Toute personne qui assiste à des concerts connaît ce frisson éprouvé lorsque la musique est projetée de la scène et réverbérée dans la salle. Suivant l'acoustique, le résultat peut être acceptable ou splendide. Plusieurs grands projets réalisés dans les prochaines années feront des concerts une expérience encore plus excitante -- car les concepts reposent tous sur une bonne acoustique naturelle.

La pauvreté de l'acoustique a été la raison des rénovations entreprises au Roy Thomson Hall de Toronto cette année. Les musiciens comme le public se plaignaient depuis l'ouverture de la salle, il y a 20 ans, de l'acoustique éteinte de la scène et des fluctuations d'un endroit à l'autre de la salle. Damian Doria, président d'Artec Consultants, les acousticiens du projet, attribue les problèmes au fort volume de l'espace original et aux ouvertures vers le plafond, où le son se perdait. La nouvelle salle sera inaugurée lors d'un gala le 21 septembre. Parmi les solutions apportées, au coût de 20 millions de dollars, se trouvent 23 panneaux en bois ajoutés au faîte de la salle, lesquelles réduiront son volume de 13,5 % (voir l'encadré).

Les annonces, ce printemps, de la nouvelle salle de l'OSM à Montréal et de la nouvelle maison d'opéra de la Canadian Opera Company (COC) à Toronto (le Four Seasons Centre for the Performing Arts) laissent espérer de belles soirées musicales dans les deux villes. Les deux salles doivent être inaugurées en 2005. Au même moment, de nouvelles salles ou de nouveaux studios sont prévus au Conservatoire royal de musique et à la faculté de musique de l'Université McGill.

Une tendance au Canada

Le Canada jouit déjà d'une tradition de salles d'une bonne acoustique – le Winspear à Edmonton, le Chan Centre à Vancouver, le Jack Singer Concert Hall à Calgary, le Weston Recital Hall du Toronto Centre for the Arts, le Domaine Forget dans Charlevoix –, toutes des constructions des 20 dernières années. Ces salles ont un dénominateur commun : la conception acoustique d'Artec Consultants. Et, ce n'est pas un hasard, Artec est déjà la firme désignée des projets du CRM et de McGill et elle est candidate pour la salle de l'OSM. Artec a réalisé l'acoustique de la première maison de la COC il y a des années et la firme sera parmi les soumissionnaires cette fois encore.

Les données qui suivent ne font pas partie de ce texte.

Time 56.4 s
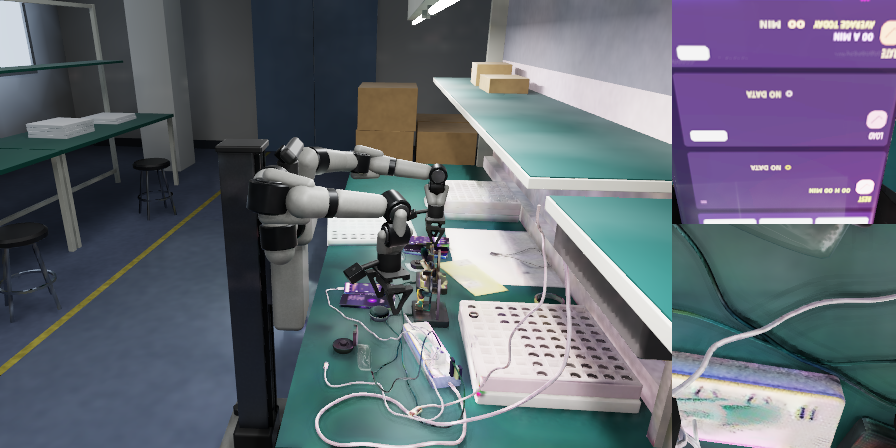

Le produit d'Artec a fait ses preuves. « Il est important pour les compagnies d'opéra, les orchestres et les agences gouvernementales qui recherchent des consultants pour des salles de spectacle de pouvoir évaluer d'excellents produits finis non loin de chez eux », dit Russell Johnson, fondateur et, à 78 ans, encore PDG et acousticien en chef d'Artec, que Norman Lebrecht de La Scena Musicale Online a qualifié de seul homme sur terre pouvant assurer aux chefs un son parfait. « Lorsque nos maisons d'opéra ouvriront à Singapour et São Paulo, nous devrions voir notre présence augmenter dans ces parties du globe. J'ai commencé à travailler au Canada chez ARCOP à Montréal en 1955. Ainsi, il y a plusieurs décennies que nous travaillons au Canada et cela a peu à peu mené à des contrats de plus en plus nombreux. »

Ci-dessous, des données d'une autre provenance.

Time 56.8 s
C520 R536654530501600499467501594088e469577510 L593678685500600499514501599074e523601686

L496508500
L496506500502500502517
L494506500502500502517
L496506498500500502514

Les secrets de l'acoustique

Quels sont les secrets des succès d'Artec ? « Depuis le début, répond M. Doria, Artec a mis l'accent sur la conception de salles extrêmement silencieuses. Il y a longtemps que nous utilisons le seuil d'audibilité comme objectif dans le niveau de bruit de fond dans une salle, de manière à ce qu'on n'entende rien d'autre que le son produit par les artistes. Les ingénieurs refusaient de croire que l'objectif était réaliste, la plupart des systèmes de conditionnement d'air et d'éclairage produisant beaucoup de bruit. Or, avec l'arrivée des nouveaux microphones et du disque compact dans les années 1980, il devenait nécessaire, pour obtenir un enregistrement sans trop de bruit, d'avoir une salle silencieuse au départ. Auparavant, les maisons de disque et les diffuseurs se préoccupaient peu du bruit dans leurs salles, même le studio le plus silencieux produit pas mal de bruit. Or, dès les années 1970 et 80, Artec insistait sur le silence des salles, bien avant que les ingénieurs des diffuseurs et des maisons de disque comprennent qu'il fallait permettre aux artistes de créer un rapport intime avec le public et maximiser la dynamique dans la salle pour que même un pianissimo soit entendu avec clarté. »

Artec continue de pousser plus loin l'enveloppe du silence: on dit que le studio d'enregistrement de McGill sera le plus silencieux au monde.

Bon nombre des belles réussites d'Artec sont des salles de forme rectangulaire. « Le rectangle ou la boîte de chaussures, explique M. Doria, permet d'obtenir à la fois une clarté suffisante et une longue réverbération. Dans une salle rectangulaire, vous avez une grande énergie latérale venant des côtés, lesquels créent un son enveloppant et en rehaussent la clarté. Le son qui parvient à l'auditeur dans les 70 à 80 premières millisecondes renforce, à la façon dont il perçoit psycho-acoustiquement, le son direct qu'il entend de la scène, ce qui augmente la clarté. Et si une salle en boîte à chaussures, comme beaucoup de nos salles le sont, est suffisamment haute, le son qui arrive au plafond est réfléchi plus tard dans la salle et donne cette longue réverbération nécessaire à de nombreux types de musique. Il existe d'autres options acceptables, mais elles comprennent souvent des éléments comparables à la boîte à chaussures : des formes hybrides qui comportent beaucoup de surfaces parallèles étroites, beaucoup d'éléments réflecteurs près de l'auditoire. Si l'idée est d'obtenir la meilleure acoustique au meilleur prix, alors la boîte à chaussures est un bon point de départ. »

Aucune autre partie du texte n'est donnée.